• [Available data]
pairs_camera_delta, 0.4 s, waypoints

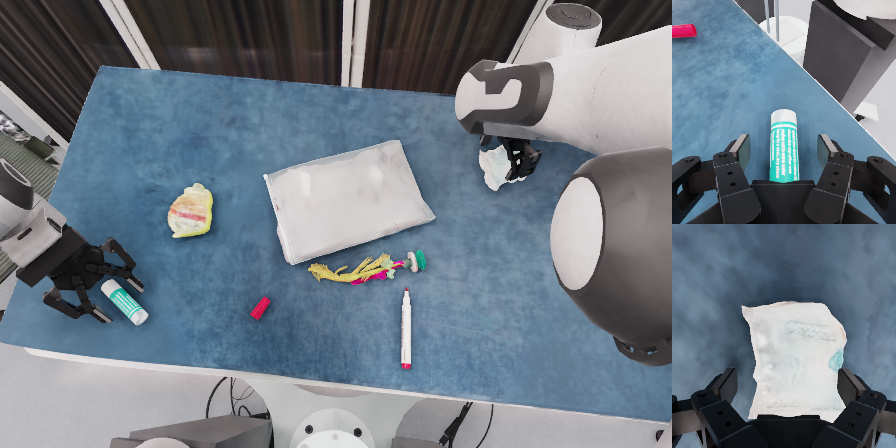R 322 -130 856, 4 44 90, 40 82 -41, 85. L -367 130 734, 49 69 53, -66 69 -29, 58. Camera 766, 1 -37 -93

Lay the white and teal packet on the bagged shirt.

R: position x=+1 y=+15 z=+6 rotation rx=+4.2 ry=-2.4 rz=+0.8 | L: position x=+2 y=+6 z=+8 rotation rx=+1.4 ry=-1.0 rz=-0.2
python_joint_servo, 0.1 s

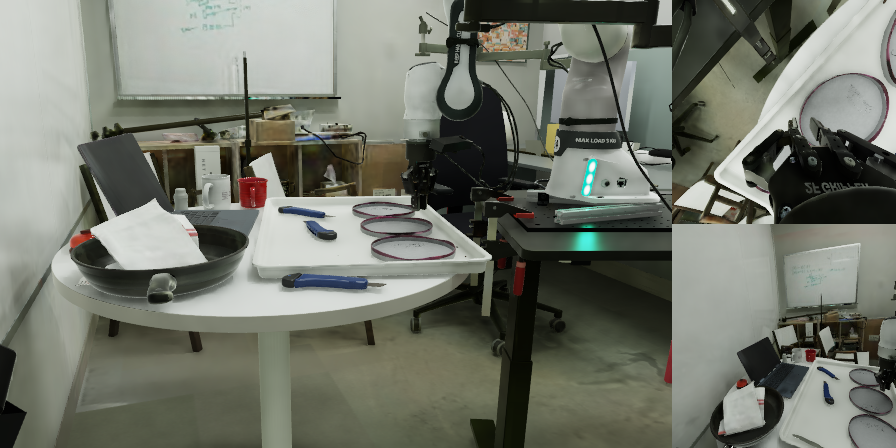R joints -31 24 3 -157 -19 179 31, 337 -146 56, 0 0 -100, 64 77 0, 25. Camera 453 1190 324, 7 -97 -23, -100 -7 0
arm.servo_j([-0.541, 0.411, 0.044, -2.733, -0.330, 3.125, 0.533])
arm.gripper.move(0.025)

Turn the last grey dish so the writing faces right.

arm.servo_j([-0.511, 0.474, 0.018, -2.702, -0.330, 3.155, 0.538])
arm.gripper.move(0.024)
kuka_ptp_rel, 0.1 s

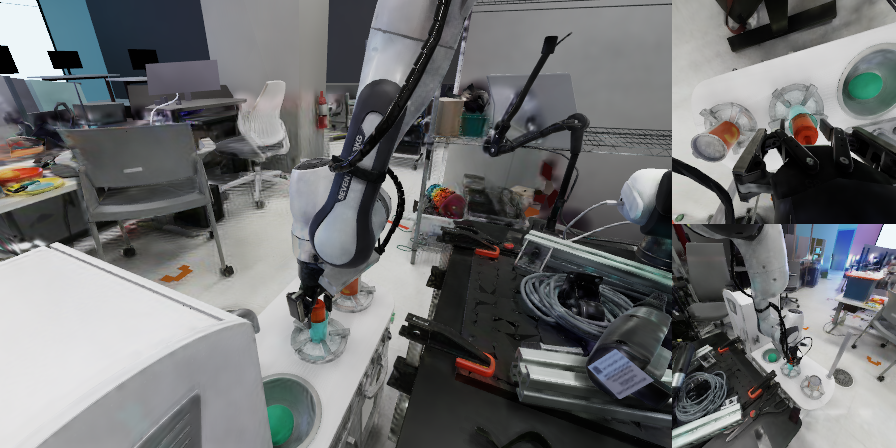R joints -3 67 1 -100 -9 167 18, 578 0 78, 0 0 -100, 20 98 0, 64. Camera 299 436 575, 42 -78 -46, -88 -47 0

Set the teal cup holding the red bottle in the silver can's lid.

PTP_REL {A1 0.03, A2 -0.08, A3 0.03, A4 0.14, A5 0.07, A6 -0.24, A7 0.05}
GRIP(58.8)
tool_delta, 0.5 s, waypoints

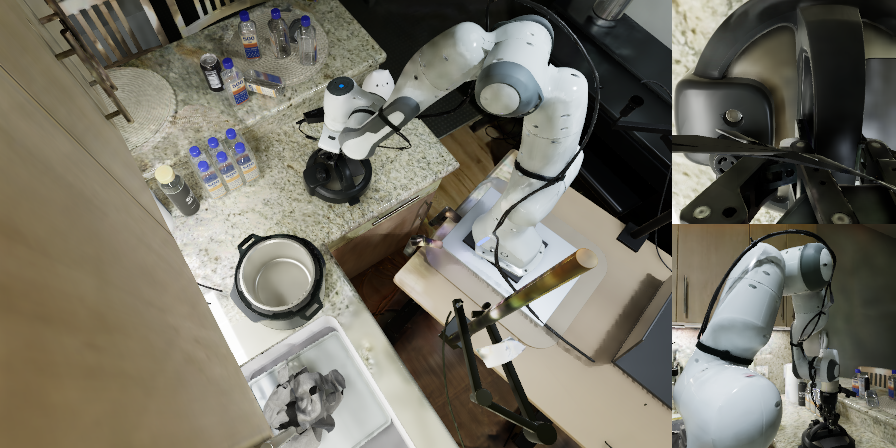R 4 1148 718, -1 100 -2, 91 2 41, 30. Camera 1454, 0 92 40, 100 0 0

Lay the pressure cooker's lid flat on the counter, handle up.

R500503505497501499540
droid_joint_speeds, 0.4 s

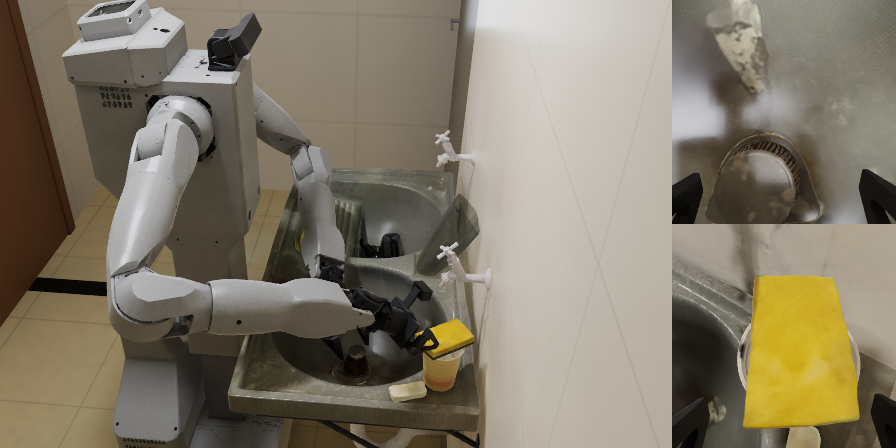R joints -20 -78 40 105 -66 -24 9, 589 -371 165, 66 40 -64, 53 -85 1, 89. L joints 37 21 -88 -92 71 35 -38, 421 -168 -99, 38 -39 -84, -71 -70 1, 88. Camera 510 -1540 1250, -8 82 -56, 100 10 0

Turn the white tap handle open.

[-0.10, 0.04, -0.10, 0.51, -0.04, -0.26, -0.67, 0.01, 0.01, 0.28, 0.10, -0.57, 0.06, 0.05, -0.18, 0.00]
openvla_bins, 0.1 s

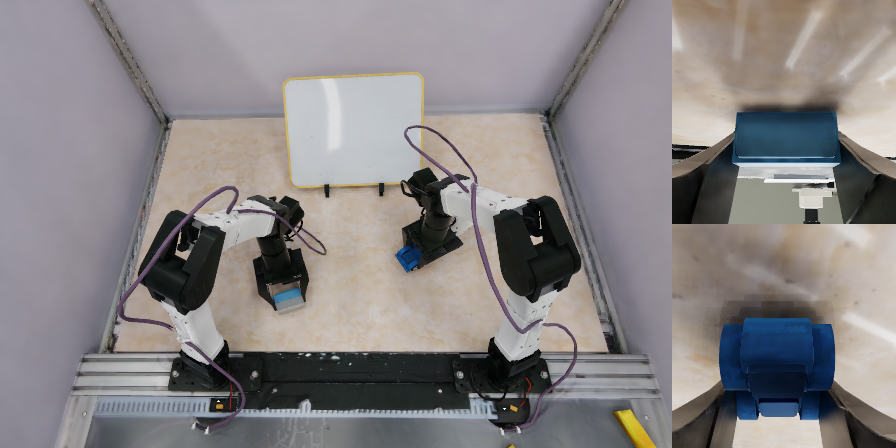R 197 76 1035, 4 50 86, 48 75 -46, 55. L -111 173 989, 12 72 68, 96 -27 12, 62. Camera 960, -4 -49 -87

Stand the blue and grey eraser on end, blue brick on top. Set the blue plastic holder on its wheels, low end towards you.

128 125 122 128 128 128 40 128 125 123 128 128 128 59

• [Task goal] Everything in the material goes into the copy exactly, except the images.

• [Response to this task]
pairs_camera_delta, 0.4 s, waypoints

R 322 -130 856, 4 44 90, 40 82 -41, 85. L -367 130 734, 49 69 53, -66 69 -29, 58. Camera 766, 1 -37 -93

Lay the white and teal packet on the bagged shirt.

R: position x=+1 y=+15 z=+6 rotation rx=+4.2 ry=-2.4 rz=+0.8 | L: position x=+2 y=+6 z=+8 rotation rx=+1.4 ry=-1.0 rz=-0.2
python_joint_servo, 0.1 s

R joints -31 24 3 -157 -19 179 31, 337 -146 56, 0 0 -100, 64 77 0, 25. Camera 453 1190 324, 7 -97 -23, -100 -7 0
arm.servo_j([-0.541, 0.411, 0.044, -2.733, -0.330, 3.125, 0.533])
arm.gripper.move(0.025)

Turn the last grey dish so the writing faces right.

arm.servo_j([-0.511, 0.474, 0.018, -2.702, -0.330, 3.155, 0.538])
arm.gripper.move(0.024)
kuka_ptp_rel, 0.1 s

R joints -3 67 1 -100 -9 167 18, 578 0 78, 0 0 -100, 20 98 0, 64. Camera 299 436 575, 42 -78 -46, -88 -47 0

Set the teal cup holding the red bottle in the silver can's lid.

PTP_REL {A1 0.03, A2 -0.08, A3 0.03, A4 0.14, A5 0.07, A6 -0.24, A7 0.05}
GRIP(58.8)
tool_delta, 0.5 s, waypoints

R 4 1148 718, -1 100 -2, 91 2 41, 30. Camera 1454, 0 92 40, 100 0 0

Lay the pressure cooker's lid flat on the counter, handle up.

R500503505497501499540
droid_joint_speeds, 0.4 s

R joints -20 -78 40 105 -66 -24 9, 589 -371 165, 66 40 -64, 53 -85 1, 89. L joints 37 21 -88 -92 71 35 -38, 421 -168 -99, 38 -39 -84, -71 -70 1, 88. Camera 510 -1540 1250, -8 82 -56, 100 10 0

Turn the white tap handle open.

[-0.10, 0.04, -0.10, 0.51, -0.04, -0.26, -0.67, 0.01, 0.01, 0.28, 0.10, -0.57, 0.06, 0.05, -0.18, 0.00]
openvla_bins, 0.1 s

R 197 76 1035, 4 50 86, 48 75 -46, 55. L -111 173 989, 12 72 68, 96 -27 12, 62. Camera 960, -4 -49 -87

Stand the blue and grey eraser on end, blue brick on top. Set the blue plastic holder on its wheels, low end towards you.

128 125 122 128 128 128 40 128 125 123 128 128 128 59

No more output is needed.